Ddl Pillon, la protesta «Maschilista e classista»

di Lorenzo Basso

Come avvenuto in oltre 60 città italiane, anche a Trento nel primo pomeriggio di ieri le associazioni per i diritti delle donne sono scese in piazza per protestare contro il disegno di legge Pillon, che prevede una riforma della normativa su separazione, divorzio e affido condiviso dei minori. Un centinaio di persone, in larga parte con striscioni e cartelli, hanno affollato largo Carducci, scandendo slogan chiedendo il ritiro incondizionato della proposta di legge, ritenuta lesiva sia della possibilità di autodeterminazione femminile, sia dei principi di tutela dei minori.

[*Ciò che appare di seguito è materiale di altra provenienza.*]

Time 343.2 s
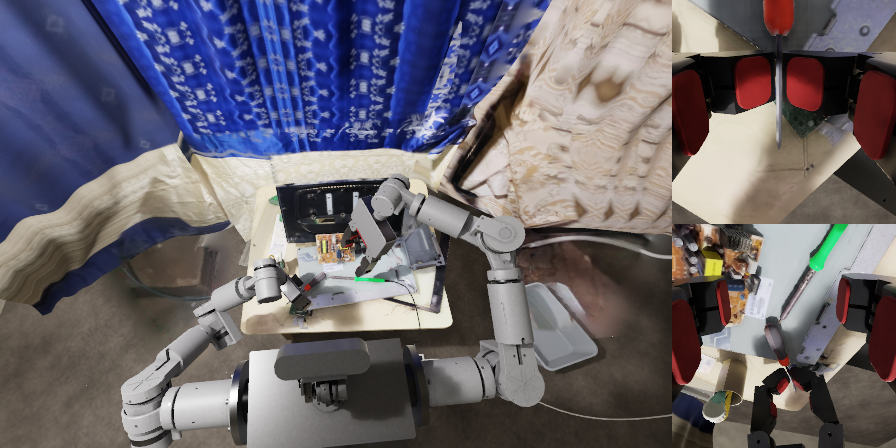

Il presidio, proseguito fino al calare del sole, era organizzato dal movimento Non una di meno e dal comitato Transfemminista queer provinciale, con l’adesione della Cgil e della Uil del Trentino, nonché di diverse realtà e associazioni attive sul territorio. 

«Si tratta di un ddl maschilista e classista, che limita i diritti delle donne e dei minori, senza apportare alcun beneficio nella gestione dei conflitti famigliari e nella tutela delle vittime di violenza», hanno detto alcune attiviste delle due organizzazioni promotrici, che non hanno voluto fornire il proprio nome per «non permettere l’identificazione del movimento o del collettivo con un solo portavoce». 

«In un Paese come l’Italia - hanno poi proseguito - dove gli uomini hanno un indice di occupazione e stipendi più alti, le donne che decidono di non lavorare per curare i figli si vedranno prive di alcuna assistenza economica in caso di separazione o divorzio. Il rischio, in questo caso, è che molte decidano di non lasciare il nucleo familiare pur di non trovarsi su una strada. In caso di accusa di violenza domestica, poi, la donna può addirittura rischiare di vedersi allontanare il figlio, almeno fino al riconoscimento del fatto con una sentenza». 

Altro aspetto rilevato dai manifestanti, riguarda la tutela dei minori, con il paventato rischio di condizionamento dei figli da parte degli stessi genitori nell’elaborazione del piano famigliare. Anche la divisione dei tempi di cura è stata contestata come forma di stress e invasione di campo nella vita del minore, mentre la cosiddetta alienazione parentale a danno di un genitore contenuta nel ddl è stata definita come una «sindrome mai dimostrata scientificamente, ma usata spesso contro la madre in caso di affisso esclusivo».